IPSec Site-to-Site
cisco_trooper
Member Posts: 1,441 ■■■■□□□□□□
in CCNP
I'm creating a site-to-site ipsec tunnel. I defined my ACL using port designations to restrict traffic to specific services. When I applied the ACL to the crypto map I received a warning that I may experience performance problem since I used port designations in my ACL. Has any ever experienced performance issues in doing this? How much latency/processor are we talking about?? This device is an ASA 5510.
Comments
-
redwarrior Member Posts: 285I'm not sure why you would want to specify specific ports in a cryptomap ACL. Why not just specify the interesting traffic (networks, etc.) and then use a separate ACL to restrict what is allowed to cross the tunnel? Are you trying to set up a split-tunnel VPN and send some types of traffic out to the internet while others go through the VPN? If that's the case, I would think that any traffic heading from a remote site back to a protected network should be tunneled regardless of protocol?
CCNP Progress
ONT, ISCW, BCMSN - DONE
BSCI - In Progress
http://www.redwarriornet.com/ <--My Cisco Blog -
mikearama Member Posts: 749+1 to red
Actually, when I first read your post, ct, I thought "why not put ports in the acl". That way you could define the interesting traffic via the ranges defined, AND at the same time narrow down what protocols/applications can be used between the ranges.

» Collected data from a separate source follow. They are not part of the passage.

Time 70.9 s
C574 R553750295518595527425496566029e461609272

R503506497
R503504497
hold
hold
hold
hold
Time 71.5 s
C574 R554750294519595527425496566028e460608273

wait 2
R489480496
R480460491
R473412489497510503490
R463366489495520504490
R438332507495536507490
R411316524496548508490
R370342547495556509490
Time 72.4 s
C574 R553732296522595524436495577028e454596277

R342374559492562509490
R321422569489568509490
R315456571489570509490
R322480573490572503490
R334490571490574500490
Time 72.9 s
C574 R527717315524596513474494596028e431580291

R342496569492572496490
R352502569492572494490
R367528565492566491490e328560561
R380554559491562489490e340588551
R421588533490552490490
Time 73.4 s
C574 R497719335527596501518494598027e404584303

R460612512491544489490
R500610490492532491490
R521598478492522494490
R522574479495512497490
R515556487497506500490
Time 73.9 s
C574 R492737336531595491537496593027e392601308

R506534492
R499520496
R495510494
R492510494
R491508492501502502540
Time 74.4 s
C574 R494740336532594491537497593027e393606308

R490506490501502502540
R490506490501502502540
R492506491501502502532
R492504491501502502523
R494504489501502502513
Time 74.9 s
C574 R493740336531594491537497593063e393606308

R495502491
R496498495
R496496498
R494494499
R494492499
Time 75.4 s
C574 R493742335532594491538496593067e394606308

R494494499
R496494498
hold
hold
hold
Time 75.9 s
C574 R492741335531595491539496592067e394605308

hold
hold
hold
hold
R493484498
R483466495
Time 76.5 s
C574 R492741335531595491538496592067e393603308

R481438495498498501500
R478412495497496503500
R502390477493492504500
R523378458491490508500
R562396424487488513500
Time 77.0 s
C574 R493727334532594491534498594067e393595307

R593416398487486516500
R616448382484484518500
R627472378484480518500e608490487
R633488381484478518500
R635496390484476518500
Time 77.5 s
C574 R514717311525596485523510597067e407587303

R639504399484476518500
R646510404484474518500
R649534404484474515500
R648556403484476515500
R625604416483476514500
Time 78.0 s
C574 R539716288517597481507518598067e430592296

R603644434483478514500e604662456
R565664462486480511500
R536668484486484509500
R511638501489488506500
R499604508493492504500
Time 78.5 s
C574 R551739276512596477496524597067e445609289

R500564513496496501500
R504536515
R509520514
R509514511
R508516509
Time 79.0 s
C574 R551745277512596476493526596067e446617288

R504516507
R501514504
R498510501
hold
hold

But I checked our 5550 and 5540 acl's, and sure enough none have ports included... only ranges.
Did a little digging and found this cisco doc:
Most Common L2L and Remote Access IPSec VPN Troubleshooting Solutions - Cisco Systems
Scroll down to the Verify that ACLs are Correct section, and note the NOTE: Incorrect Example given... and how they highlighted the "eq 25". Go figure... they consider adding the port to be incorrect.
Interesting.There are only 10 kinds of people... those who understand binary, and those that don't.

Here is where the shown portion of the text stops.